Pastor Eugene Cho. Photo credit: Jacklyn Tran.

Three billion people in the world live on less than $2 a day while 1.4 billion live on less than $1.25—under conditions considered extreme poverty. To read such facts is effortless but to see and understand its true meaning can stir others to action.

Eugene Cho, lead pastor of Quest Church in Seattle, has always known the statistics of extreme global poverty.

“I always felt helpless, even paralyzed by it,” Cho said.

But a trip three years ago created an experience that moved him, made him see more clearly what poverty meant, and forced him to realize that helplessness was not an answer.

During a trip to a Myanmar jungle, he visited with a persecuted group living there. While at the village school, a shack-like building, he was told by an elder that the teachers were paid $40.

“I assumed at worst it was 40 bucks a week, but he shook his head when I asked.
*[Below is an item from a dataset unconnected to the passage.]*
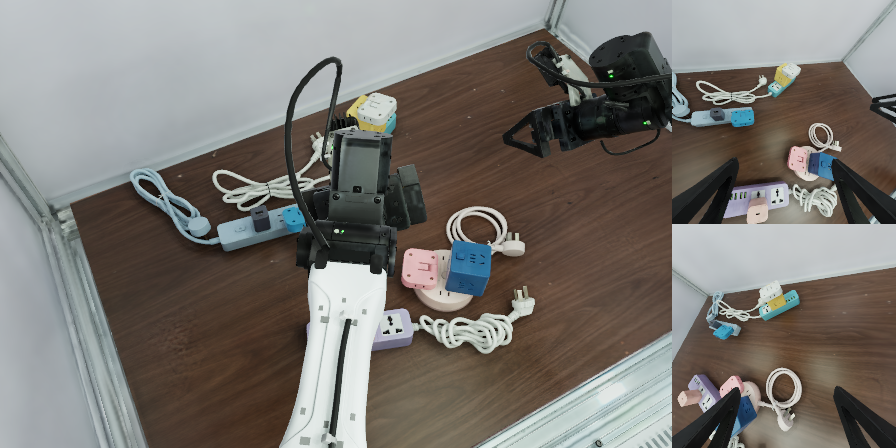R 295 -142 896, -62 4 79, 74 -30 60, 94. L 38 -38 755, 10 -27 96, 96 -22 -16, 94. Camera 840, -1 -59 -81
It was $40 a year. At that moment, it hit me. We might not be able to change the world, but any one of us can have an impact,” said Cho.

He returned to the states but continued thinking and praying about what he’d learned. With his wife, Minhee Cho, they decided to help in the cause and began a Facebook group called Fight Global Poverty. The Chos pledged to give $1 for every member that joined the group, up to $100,000. Members quickly swelled to reach over 1 million.

Keeping their word, the Chos and their three children initially made the sacrifice of one year’s wages or $68,000, in 2009. One month’s wage will be paid each year for the next five, to make up the rest.

“Last year was the hardest year of our lives,” said Cho. “When you make the decision it’s because you’ve thought about it and it’s doable. But we didn’t know what would happen with the economy.”

The Chos had originally planned to sell their rental home but the state of the housing market proved impossible, putting them in a bind. Instead, they were forced to sell other assets such as Cho’s prized “mid-life crisis car,”—a Mazda Miata. The family reduced spending where they could, even taking loans out to pay for Minhee’s continued studies in graduate school. They did what they needed to and didn’t buy a thing, they said.

“You go out with the intent to change the world but what happens is you go out there and you are changed yourself…All of our family members sacrificed and we simplified our lives,” reflected Cho.

Even with all of those cut-backs, the Chos still found themselves short. In a last ditch effort, Cho posted an ad to sublet their home at a relatively high price, not expecting a response. Within a day, he had an interested party and had to explain to his wife and children with two days notice that they would all have to pack up and leave their home. With the help of friends, they were able to make it through the seven weeks away from home.

“Numerous times I thought about reneging but we went public with it so I couldn’t take it back,” said Cho. “If I had known how hard it was, I wouldn’t have done it. I wouldn’t have wanted to put my wife and kids at any kind of risk…But now that it’s passed, it’s changed our lives and I’m thankful.”

In October of 2009, with funds from their pledge, they launched a grass-roots, global movement with the non-profit organization, One Day’s Wages.

With one day’s income equaling just 0.4% of a person’s annual earnings, the organization hopes that people will join the movement and pledge one day of their own wages, renewing the pledge every year on their birthday.

“[Donors] can choose where to donate so there’s a sense of empowerment there. To stay true to the commitment of donating 100 percent of funds [minus credit card charges], we’ve raised money on the side to take care of the first couple years of administration costs,” shared Cho.

At One Day’s Wages, it’s not about the wealthy philanthropist who gave millions. It’s the story of the little girl that gave her whole piggybank of $71.18 that is celebrated, or the high school student who raised $10,000 to make a difference. It’s about the compassion of each and every person and the positive impact of their mobilization.

“Typically we learn to sacrifice through fear or guilt,” said Cho. “[With One Day’s Wages] we want to instill hope, courage and beauty instead. We want to share stories of people all over the world to inspire. There’s a saying that I really believe in by Mother Theresa. It goes, ‘If you can’t feed a hundred people, then just feed one.’ That’s what I want to encourage to people.”